Sometimes, Carter could be an ass. His initial reaction had not been supportive, it was true, but she’d never admit that to Beau in a million years.
“There was nothing in it for Carter,” she said instead. “Can you blame him for not wanting me to go?”
She scooted away and sat up. Beau kept a close eye on her as she took her laptop and hugged it to her chest.
“So.” Her lips pressed together. “No progress on a buyer yet for the ghost town?”
He scratched his chest and frowned. “No.”
“Then will you do something for me?”
“Anything,” he said, low.
“After I’m gone—” she exhaled at the depressing unpleasantness of her own words “—will you try to be more supportive of your mother? The resort means the world to her.”
“I know it does.”
“If I show you some information, will you promise to be open-minded?

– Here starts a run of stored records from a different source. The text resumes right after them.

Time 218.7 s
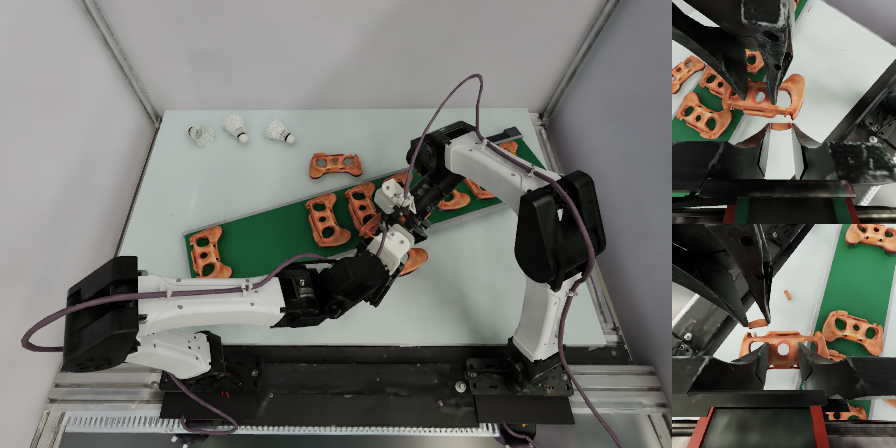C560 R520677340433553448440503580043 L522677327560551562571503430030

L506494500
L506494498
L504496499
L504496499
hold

Even better, accept what you can’t change and like it?”
He reached out and drew his knuckle down her cheek. “Show me anything you want.”
“Ginny did not make this decision lightly,” she said, clamping her hand onto his so he couldn’t distract her by wanting him to touch her everywhere. “She worked with Erin for a long time, and together they consulted financial advisors to make sure the resort was viable way before any construction started. Ginny and Erin had to do their homework before they could secure a loan. The bankers believe the potential for profit is very strong. I want you to know that.”
He made a crooked smile. For the first time since she told him she was leaving so soon, his mood appeared improved. “And now I do.”
She narrowed her eyes and released him. “You’re patronizing me.”
“Don’t mean to. But from my point of view, she went about planning for this project with land that was supposed to be mine.”
“She didn’t want you to sell your family’s history, Beau.”
He scrubbed a hand over his face; frustration, she knew, from an old argument he had no hope of winning.